October 10, 2005

No pie for you!

Because I'm lazy and forgot to take a picture of it before I cut into it. It's damn tasty, though.

And now for something completely different.

In Book V of the Physics (or somewhere around there), Aristotle gives a teleological argument against the reduction of biological beings to mere complicated material structures. Briefly, he argues that organisms are organized into structures with a particular end (telos), the well-being of the organism itself. Even the most charitable version of reductivism cannot give an account of this telos, and hence cannot be true.

Now, prima facie, this conflicts with the sort of evolutionary account that's fundamental to contemporary biology, but I think the Aristotelian teleology of the organism can be cashed out in terms of the reproductive success basic to natural selection.

One of the major metaphysical accounts of mathematics for the past 100+ years has been logicism, the idea that (major parts of) mathematics can be reduced to formal (symbolic) logic.

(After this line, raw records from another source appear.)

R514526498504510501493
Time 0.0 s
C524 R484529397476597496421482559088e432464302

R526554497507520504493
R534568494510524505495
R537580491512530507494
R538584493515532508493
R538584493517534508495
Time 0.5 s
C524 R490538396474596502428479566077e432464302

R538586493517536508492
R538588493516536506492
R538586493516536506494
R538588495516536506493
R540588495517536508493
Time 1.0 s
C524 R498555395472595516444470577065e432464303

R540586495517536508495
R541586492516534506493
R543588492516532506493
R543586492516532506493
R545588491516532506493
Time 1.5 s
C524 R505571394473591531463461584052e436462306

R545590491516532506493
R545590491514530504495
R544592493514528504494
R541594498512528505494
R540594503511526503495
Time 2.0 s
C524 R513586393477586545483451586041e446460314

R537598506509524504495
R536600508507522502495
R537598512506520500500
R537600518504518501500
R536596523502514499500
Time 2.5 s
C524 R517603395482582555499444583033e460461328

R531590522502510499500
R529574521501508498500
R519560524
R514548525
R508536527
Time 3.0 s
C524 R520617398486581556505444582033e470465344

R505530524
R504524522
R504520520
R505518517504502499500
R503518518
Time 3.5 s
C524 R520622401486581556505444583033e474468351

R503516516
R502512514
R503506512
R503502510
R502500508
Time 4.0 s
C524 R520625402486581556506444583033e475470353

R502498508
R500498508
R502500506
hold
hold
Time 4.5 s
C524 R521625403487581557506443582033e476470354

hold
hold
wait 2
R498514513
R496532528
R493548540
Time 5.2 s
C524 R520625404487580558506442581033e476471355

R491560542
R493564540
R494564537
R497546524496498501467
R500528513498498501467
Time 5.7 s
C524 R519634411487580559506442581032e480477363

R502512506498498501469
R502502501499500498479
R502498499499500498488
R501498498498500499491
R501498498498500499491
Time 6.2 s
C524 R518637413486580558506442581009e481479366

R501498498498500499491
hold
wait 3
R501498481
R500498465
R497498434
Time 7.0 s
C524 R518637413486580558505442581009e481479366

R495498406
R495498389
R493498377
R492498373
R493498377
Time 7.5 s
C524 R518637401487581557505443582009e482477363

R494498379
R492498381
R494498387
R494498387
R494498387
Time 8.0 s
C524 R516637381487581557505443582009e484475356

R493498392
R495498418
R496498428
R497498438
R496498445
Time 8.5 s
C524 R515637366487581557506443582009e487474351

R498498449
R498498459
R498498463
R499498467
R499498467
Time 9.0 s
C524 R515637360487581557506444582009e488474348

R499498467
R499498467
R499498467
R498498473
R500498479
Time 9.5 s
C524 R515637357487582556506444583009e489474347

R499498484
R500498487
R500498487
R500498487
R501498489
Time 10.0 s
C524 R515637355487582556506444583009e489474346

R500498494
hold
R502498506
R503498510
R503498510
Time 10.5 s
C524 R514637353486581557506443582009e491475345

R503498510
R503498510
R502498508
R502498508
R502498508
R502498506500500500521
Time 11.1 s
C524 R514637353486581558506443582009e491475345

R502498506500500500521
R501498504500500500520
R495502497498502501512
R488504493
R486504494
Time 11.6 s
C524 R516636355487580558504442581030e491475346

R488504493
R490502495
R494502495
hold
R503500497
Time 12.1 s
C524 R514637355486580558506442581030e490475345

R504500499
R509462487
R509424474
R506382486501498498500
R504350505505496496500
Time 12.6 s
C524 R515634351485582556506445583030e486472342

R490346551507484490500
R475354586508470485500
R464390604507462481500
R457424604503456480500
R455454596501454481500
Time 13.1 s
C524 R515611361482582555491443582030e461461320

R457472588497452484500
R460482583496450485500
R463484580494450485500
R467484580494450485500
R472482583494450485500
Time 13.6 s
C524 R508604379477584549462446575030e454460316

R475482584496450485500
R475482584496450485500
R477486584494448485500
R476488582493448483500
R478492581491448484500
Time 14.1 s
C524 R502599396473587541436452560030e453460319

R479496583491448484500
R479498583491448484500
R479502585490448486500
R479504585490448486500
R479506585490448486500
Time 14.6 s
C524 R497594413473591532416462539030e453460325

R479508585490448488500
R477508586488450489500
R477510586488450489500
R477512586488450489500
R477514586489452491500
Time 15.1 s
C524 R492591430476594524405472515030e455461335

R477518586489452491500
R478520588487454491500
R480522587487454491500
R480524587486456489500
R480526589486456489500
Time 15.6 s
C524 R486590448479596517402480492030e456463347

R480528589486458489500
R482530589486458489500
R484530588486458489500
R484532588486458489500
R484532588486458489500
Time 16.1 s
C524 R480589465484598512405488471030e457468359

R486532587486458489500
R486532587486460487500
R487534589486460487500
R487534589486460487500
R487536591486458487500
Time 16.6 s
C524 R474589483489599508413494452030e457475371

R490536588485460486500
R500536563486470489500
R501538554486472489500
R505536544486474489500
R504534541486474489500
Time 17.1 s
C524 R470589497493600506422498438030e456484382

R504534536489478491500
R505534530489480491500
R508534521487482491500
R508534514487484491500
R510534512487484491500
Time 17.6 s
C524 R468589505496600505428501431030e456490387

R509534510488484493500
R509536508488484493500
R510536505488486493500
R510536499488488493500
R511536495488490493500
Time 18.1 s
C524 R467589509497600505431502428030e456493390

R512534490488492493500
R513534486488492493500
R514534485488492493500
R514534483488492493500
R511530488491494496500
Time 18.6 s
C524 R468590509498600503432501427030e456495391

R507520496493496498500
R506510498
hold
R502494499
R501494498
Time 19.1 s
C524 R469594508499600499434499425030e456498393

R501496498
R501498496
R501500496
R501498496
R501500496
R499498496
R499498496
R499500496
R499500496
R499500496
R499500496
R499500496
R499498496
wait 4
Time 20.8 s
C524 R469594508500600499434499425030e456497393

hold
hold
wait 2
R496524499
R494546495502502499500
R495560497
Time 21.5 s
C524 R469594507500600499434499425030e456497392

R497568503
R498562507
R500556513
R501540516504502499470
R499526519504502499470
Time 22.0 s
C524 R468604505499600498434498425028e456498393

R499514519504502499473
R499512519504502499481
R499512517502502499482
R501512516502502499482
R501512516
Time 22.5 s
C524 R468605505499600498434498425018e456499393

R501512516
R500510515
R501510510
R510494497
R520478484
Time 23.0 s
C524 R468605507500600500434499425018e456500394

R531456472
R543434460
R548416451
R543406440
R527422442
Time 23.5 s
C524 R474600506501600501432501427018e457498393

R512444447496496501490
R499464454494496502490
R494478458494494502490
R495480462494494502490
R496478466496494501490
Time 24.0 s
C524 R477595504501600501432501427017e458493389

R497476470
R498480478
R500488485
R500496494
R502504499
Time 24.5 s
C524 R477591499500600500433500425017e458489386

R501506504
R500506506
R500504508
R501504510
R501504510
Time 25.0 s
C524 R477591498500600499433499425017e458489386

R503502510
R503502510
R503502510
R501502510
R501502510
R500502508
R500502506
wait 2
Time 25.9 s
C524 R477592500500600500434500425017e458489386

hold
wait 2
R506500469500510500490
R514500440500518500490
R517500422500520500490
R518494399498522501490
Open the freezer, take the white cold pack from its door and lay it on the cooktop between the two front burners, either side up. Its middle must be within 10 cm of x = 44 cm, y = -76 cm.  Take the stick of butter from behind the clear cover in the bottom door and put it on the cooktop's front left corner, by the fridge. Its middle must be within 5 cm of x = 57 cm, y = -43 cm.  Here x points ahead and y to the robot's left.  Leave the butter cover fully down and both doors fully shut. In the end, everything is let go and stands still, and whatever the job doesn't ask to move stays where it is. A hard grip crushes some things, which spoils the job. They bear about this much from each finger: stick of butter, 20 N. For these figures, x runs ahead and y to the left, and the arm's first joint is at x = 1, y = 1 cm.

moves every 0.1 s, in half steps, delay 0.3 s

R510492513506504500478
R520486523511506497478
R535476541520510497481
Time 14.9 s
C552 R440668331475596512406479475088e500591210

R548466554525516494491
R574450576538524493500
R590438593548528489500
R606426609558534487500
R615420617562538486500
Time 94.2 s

Mic Detlefsen (my advisor) has interpreted Poincare (the father of topology, and one of the greatest mathematicians in the history of the subject) as arguing that logicism cannot give an account of the way a mathematician views her theorem as playing an important role in the development of the field of mathematics as a whole.

There seems to be an interesting parallel here. What repercussions follow from interpreting Poincare's point as a teleology of mathematics?